How to Handle the Micromanager, Part 2

communication leading up micromanager Mar 11, 2019

 Last week I started writing about the problem of having a micro-manager as your boss.  If you missed it, you can find it HERE.  As with most situations, I asked you to look into the mirror first.  Is your boss a micromanager or are they just managing you?  I asked you do to a self-assessment of your skills to come up with an answer.  If you conducted an honest self-assessment and determined that your boss really is micromanaging, then this part is for you.

 Leading Up

Leading up is having a courageous conversation with your boss about the way they manage you.    I must give the disclaimer that Leading Up does not always work.  So why bother?  The alternative is to live with a situation that drives you crazy, creates stress, and robs you of the satisfaction of doing a good job (something we all want to do and be recognized for, right?) The key concept in Leading Up is that the conversation should be centered on your boss’s behavior and not their personality (having made this mistake too many times myself, I feel I cannot stress this enough).  The idea is to bring attention to their behavior, the way it makes you feel, and the impact it has on your job satisfaction and productivity.

 

 Leading Up involves three parts; respect, examples of specific behaviors, and emotional regulation.  Let’s look at each one, briefly.

 

  1. Respect- First things first, respect your boss's time. Ask him if you can schedule some time to discuss the issue.

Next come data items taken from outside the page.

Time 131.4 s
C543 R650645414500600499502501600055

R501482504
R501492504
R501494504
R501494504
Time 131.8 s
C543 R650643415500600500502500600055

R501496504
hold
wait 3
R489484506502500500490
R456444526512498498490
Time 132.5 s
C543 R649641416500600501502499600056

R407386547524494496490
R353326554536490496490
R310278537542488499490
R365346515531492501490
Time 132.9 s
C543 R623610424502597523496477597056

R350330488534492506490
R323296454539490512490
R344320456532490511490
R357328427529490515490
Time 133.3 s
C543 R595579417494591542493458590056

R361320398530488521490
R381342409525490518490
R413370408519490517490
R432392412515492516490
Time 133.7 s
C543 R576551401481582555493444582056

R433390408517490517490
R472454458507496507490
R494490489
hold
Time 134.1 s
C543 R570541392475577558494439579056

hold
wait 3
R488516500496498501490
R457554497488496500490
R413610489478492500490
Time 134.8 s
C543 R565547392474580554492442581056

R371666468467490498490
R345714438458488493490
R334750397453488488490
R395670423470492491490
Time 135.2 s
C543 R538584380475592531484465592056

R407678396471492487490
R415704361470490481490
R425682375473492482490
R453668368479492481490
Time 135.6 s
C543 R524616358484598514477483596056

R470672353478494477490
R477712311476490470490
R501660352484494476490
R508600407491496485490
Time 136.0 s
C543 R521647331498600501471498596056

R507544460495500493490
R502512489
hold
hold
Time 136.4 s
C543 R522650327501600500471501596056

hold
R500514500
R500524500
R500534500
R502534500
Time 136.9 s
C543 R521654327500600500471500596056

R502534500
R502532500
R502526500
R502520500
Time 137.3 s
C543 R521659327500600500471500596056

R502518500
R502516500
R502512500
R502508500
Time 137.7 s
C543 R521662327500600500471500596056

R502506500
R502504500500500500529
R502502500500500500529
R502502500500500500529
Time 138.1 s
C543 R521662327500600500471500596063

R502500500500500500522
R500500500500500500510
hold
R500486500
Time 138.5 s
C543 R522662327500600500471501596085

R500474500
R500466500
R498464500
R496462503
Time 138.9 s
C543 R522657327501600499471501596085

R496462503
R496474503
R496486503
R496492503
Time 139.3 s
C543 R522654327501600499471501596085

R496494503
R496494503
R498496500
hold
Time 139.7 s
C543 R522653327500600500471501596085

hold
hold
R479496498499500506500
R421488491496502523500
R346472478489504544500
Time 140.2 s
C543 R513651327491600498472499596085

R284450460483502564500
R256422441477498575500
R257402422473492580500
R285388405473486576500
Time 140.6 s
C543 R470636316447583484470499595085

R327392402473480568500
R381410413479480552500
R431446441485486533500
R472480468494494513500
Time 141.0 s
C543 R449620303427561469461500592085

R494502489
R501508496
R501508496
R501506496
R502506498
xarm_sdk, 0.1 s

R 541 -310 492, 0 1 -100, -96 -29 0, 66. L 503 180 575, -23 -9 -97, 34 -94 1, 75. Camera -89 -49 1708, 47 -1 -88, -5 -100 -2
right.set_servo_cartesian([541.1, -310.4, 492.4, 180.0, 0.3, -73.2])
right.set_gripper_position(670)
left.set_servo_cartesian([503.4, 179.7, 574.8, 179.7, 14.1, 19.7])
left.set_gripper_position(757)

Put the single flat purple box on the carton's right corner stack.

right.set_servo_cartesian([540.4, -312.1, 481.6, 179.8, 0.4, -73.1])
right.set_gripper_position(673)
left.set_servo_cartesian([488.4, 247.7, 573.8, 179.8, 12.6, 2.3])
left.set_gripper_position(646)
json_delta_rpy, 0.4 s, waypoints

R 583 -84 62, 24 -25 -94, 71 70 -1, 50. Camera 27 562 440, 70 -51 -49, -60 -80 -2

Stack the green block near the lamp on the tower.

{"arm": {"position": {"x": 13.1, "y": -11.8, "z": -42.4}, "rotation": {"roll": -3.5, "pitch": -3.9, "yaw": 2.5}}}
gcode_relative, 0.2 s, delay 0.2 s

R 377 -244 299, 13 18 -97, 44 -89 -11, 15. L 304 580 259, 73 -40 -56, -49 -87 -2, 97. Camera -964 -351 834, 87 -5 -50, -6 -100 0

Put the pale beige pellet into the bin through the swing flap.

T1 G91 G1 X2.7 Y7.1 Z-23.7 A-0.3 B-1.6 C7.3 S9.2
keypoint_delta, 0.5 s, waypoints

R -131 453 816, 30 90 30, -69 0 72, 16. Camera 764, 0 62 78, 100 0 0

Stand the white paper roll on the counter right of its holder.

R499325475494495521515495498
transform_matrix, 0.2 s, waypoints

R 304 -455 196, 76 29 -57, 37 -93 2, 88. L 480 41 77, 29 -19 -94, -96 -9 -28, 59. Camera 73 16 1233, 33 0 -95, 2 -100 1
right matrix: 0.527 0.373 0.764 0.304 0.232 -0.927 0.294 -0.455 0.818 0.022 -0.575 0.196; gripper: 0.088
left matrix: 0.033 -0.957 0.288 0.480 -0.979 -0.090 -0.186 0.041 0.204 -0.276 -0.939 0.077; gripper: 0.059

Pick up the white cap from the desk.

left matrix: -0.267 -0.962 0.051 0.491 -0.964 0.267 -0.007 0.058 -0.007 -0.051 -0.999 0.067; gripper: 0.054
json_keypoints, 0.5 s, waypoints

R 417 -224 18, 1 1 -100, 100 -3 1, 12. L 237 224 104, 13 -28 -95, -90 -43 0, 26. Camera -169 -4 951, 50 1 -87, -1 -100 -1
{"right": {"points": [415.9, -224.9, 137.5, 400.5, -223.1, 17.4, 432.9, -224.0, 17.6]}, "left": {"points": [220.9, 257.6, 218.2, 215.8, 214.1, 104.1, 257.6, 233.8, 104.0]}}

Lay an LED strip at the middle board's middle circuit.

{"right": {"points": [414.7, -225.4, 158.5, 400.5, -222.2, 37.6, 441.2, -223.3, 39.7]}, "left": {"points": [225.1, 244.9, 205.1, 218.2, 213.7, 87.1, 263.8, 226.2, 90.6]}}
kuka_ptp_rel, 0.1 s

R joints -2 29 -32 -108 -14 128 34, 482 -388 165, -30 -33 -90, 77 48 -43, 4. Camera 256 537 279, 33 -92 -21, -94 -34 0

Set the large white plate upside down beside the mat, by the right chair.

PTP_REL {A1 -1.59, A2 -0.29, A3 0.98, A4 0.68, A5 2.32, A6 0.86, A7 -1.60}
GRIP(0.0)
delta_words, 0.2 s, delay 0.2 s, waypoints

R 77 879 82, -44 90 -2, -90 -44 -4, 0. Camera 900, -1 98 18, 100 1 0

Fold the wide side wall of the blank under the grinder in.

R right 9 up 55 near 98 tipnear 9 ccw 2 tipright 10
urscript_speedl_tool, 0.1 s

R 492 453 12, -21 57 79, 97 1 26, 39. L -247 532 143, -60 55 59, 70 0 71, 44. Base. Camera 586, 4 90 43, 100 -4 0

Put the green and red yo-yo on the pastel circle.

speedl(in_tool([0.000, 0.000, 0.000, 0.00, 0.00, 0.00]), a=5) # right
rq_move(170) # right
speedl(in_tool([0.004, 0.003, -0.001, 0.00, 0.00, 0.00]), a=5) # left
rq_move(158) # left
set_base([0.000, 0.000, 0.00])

Work around his schedule and show up on time and prepared to discuss the issue.  Turn off your cell phone and thank him for taking the time to meet with you. Smile. Seriously, smiling is one of those non-verbal behaviors that almost always results in a return smile.  Saying thank you for taking the time to meet, acknowledging your boss's busy schedule, and smiling at him will start the conversation in a positive manner.  You are about to give your boss a form of negative feedback.  This must be done delicately and with the utmost respect in order to be effective.  L

 Language is important, how we say something is often more important than what we say.  Try to focus less on “you” messages and more on “I” messages.  For example, instead of saying “You drive me crazy every time you ask me for an hourly update.”  Try this instead, “I feel undervalued and distracted when I have to produce hourly reports. When I am distracted it takes time to refocus and impacts my productivity." This takes the language of blame off your boss and focuses the conversation on how you feel and how it affects your performance.  No matter how the conversation ends be sure to thank him for taking the time to hear your point of view.

 

  1. Behavior- Do not make the discussion one of personality or character flaws. Cite specific examples of your boss’s behavior that you feel is inappropriate for your level of competence. It might sound something like this,  “In the last week I have been asked to submit progress reports twice each day.  From my perspective, this feels redundant since all this information is captured in the weekly report I generate.  I spend an hour each day to send the progress reports, that is five hours a week.  I'd like to spend those five hours towards our goal of…".  In this case, you are citing the behavior of your boss while also showing what effect it has on your output. Notice there is no language like, “You’re riding me.”, “I need you to stop breathing down my neck.”, or “You’re such a micromanager, give me some space!”  While these statements might make you feel better in the short term, they will most likely not result in a change in behavior from your boss.  Her defensive shields will go up and your comments will bounce right off them. 

 

  1. Stay calm- emotional regulation is a facet of emotional intelligence. You will probably be nervous going into the situation after all nobody likes conflict. Take a few deep breaths to calm and center yourself.  It is probable that your boss will say things that will cause you to feel angry or at least apprehensive.  The first step to beware of an issue is to become aware of the issue. Be aware of cues from your body that you are entering the agitated/anger zone also known as the stress response.  Such cues might be your ears burning, face becoming flush, and/or your palms becoming sweaty.  Don't panic, the fact that you are looking for these things is the first step in preventing the stress response from hijacking the conversation.  Breathing is key.  I know it sounds elementary but focusing on your breathing will help keep you calm.  Remember you want the conversation to be respectful, about the micromanaging behavior from your boss, and deliver in a calm manner. 

 

Keep an open mind. Your boss might bring up your own behaviors and try to turn the conversation around on you (a common reaction when he feels threatened).  Don’t let your defensive shields go up and shut down the conversation.  Take a breath and acknowledge her point.  Notice I didn’t say you had to agree with her point, but simply acknowledge it and move the conversation forward.  Take note of it to consider, is she correct?  If so, you might have to reconsider your self-assessment. 

 

Micromanaging is really about perspective.  You feel competent in your job performance.  Your boss, on the other hand, feels your performance is sub-par which is why he constantly makes corrections or strong suggestions.   Leading up, having a courageous conversation, is the way to gain clarity on how your perspective differs from that of your boss.  

 

If you follow these guidelines, chances are you will have brought some behaviors to your boss’s attention that he was not aware of.  You also might gain some insights on how your behavior is not meeting the expectations your boss has for you. Either way, you should be one step closer to opening an ongoing dialogue between you and your boss.  Good luck and let me know how you do!

 

Thanks for reading my blog. If you enjoyed this article, please share with someone who could also benefit from reading it and be sure to leave a comment.  I’ll also send you a copy of my free report, The 7 Mistakes Most Leaders Make.  Until next week, remember, soft skills lead to hard results.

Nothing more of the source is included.